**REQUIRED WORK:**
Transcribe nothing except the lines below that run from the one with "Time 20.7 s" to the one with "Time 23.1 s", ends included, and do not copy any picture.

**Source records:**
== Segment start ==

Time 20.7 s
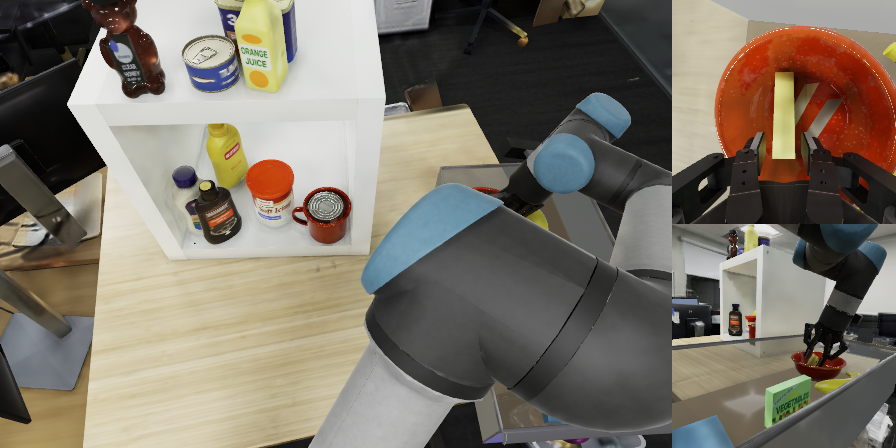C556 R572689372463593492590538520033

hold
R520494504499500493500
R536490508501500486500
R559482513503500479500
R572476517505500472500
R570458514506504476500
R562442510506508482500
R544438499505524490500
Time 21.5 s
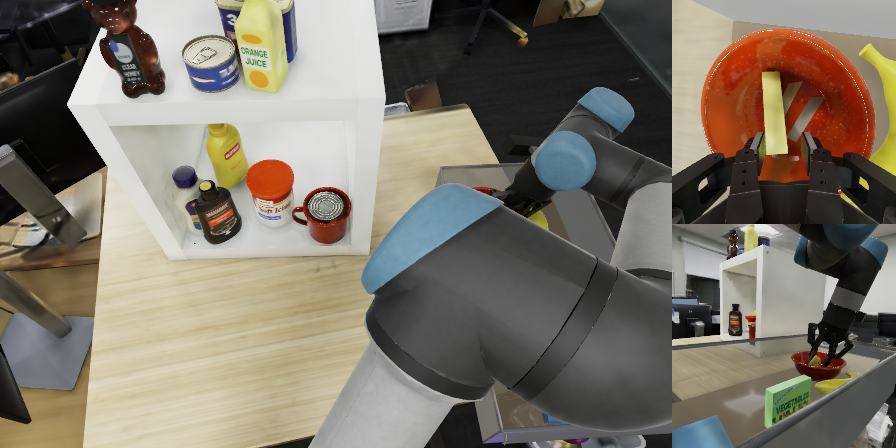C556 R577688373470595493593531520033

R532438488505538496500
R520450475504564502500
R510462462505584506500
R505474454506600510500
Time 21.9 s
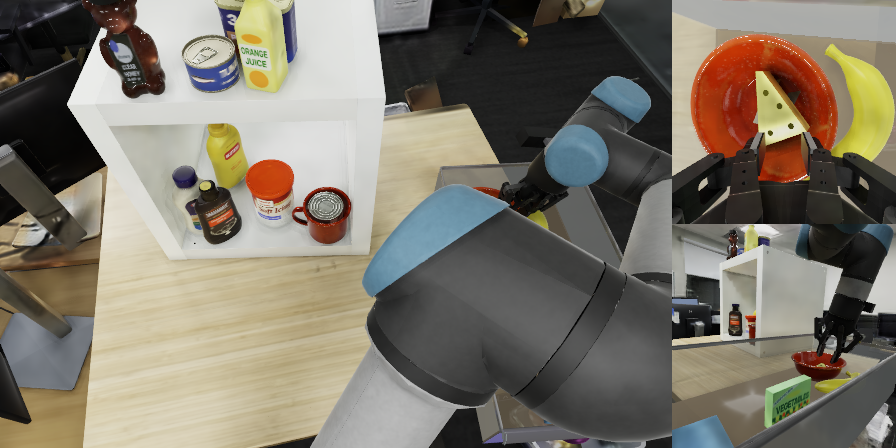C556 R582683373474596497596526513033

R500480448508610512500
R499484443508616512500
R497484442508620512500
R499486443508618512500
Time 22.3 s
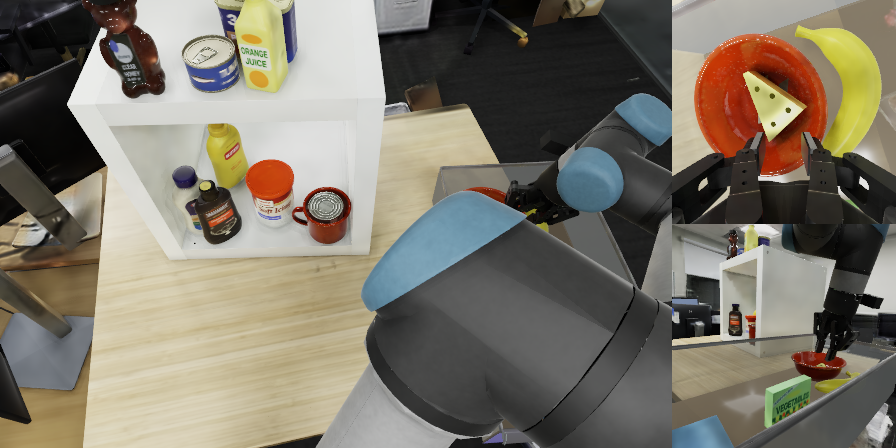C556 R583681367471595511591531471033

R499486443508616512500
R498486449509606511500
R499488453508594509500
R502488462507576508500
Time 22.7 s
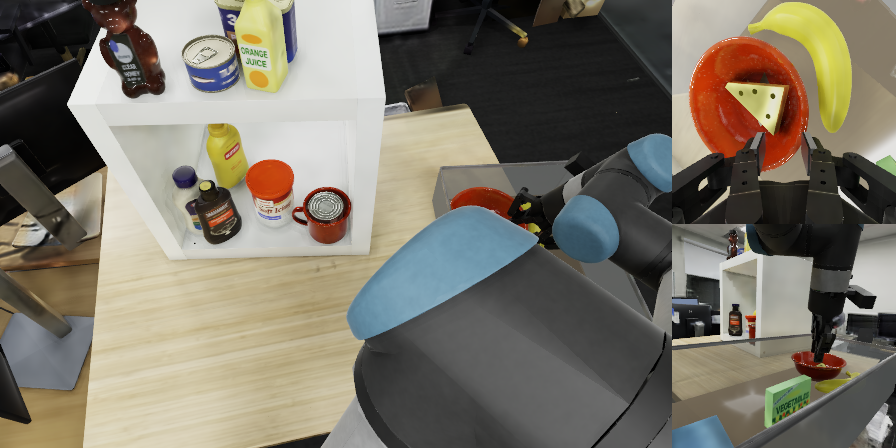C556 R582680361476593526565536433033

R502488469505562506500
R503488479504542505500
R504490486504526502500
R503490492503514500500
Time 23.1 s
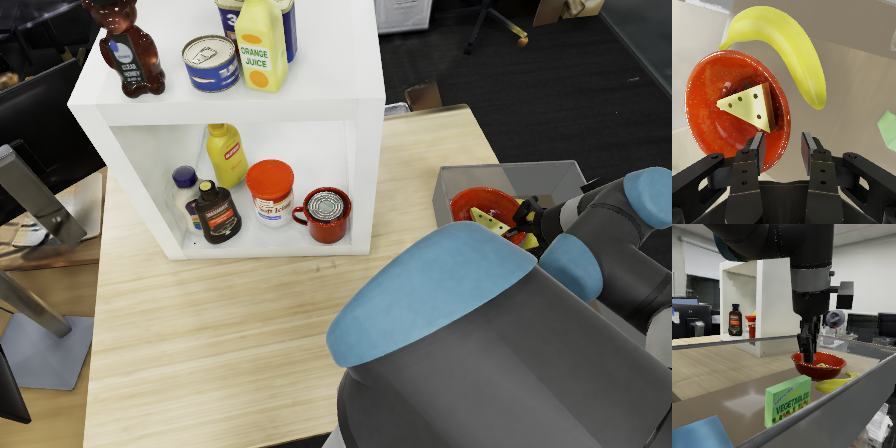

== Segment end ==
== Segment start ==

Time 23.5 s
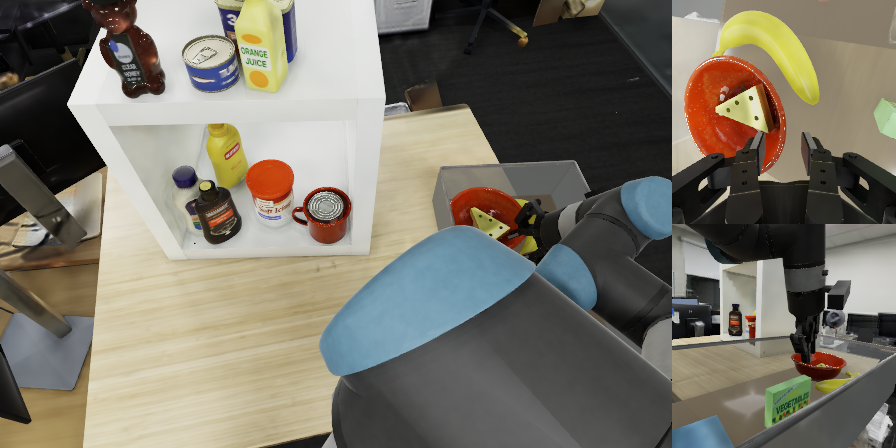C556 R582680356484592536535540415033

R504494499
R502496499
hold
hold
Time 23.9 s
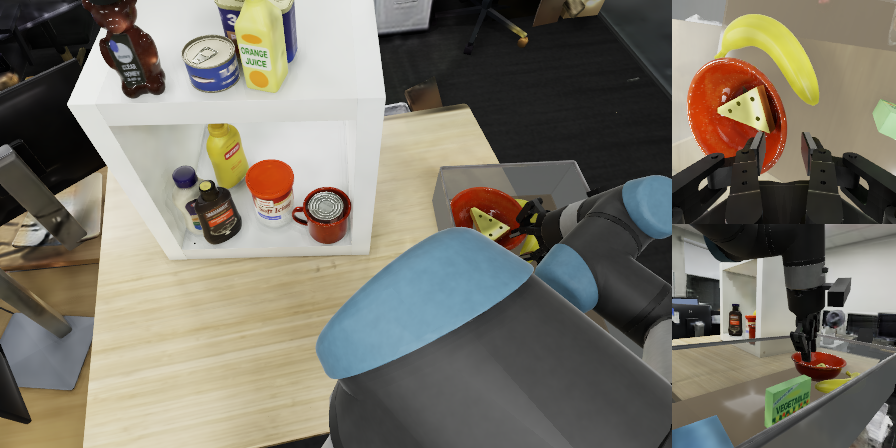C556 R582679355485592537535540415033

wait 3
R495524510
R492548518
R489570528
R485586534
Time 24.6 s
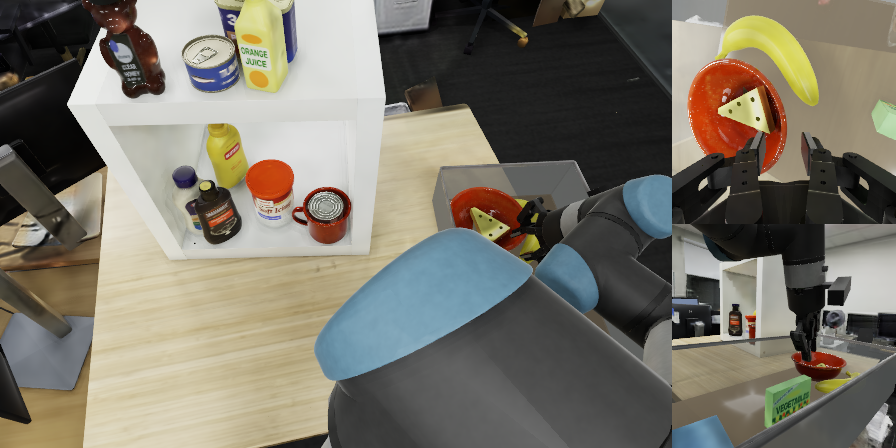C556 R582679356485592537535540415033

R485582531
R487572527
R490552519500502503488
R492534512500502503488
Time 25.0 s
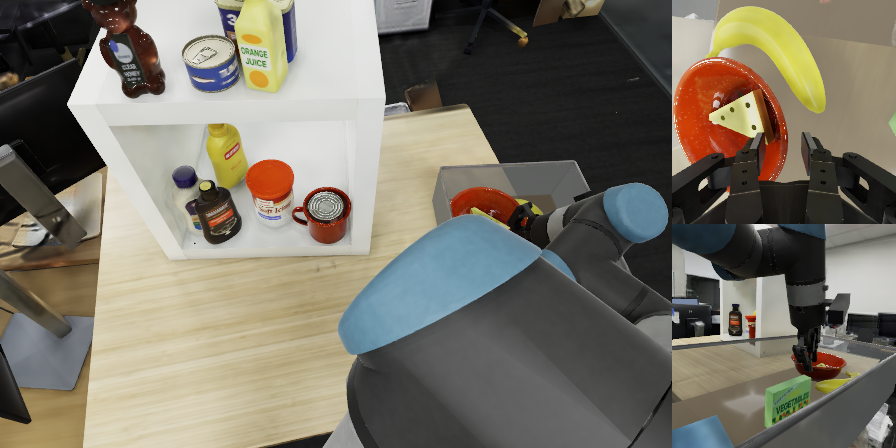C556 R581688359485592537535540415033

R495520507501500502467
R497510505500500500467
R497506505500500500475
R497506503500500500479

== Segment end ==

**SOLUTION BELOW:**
Time 20.7 s
C556 R572689372463593492590538520033

hold
R520494504499500493500
R536490508501500486500
R559482513503500479500
R572476517505500472500
R570458514506504476500
R562442510506508482500
R544438499505524490500
Time 21.5 s
C556 R577688373470595493593531520033

R532438488505538496500
R520450475504564502500
R510462462505584506500
R505474454506600510500
Time 21.9 s
C556 R582683373474596497596526513033

R500480448508610512500
R499484443508616512500
R497484442508620512500
R499486443508618512500
Time 22.3 s
C556 R583681367471595511591531471033

R499486443508616512500
R498486449509606511500
R499488453508594509500
R502488462507576508500
Time 22.7 s
C556 R582680361476593526565536433033

R502488469505562506500
R503488479504542505500
R504490486504526502500
R503490492503514500500
Time 23.1 s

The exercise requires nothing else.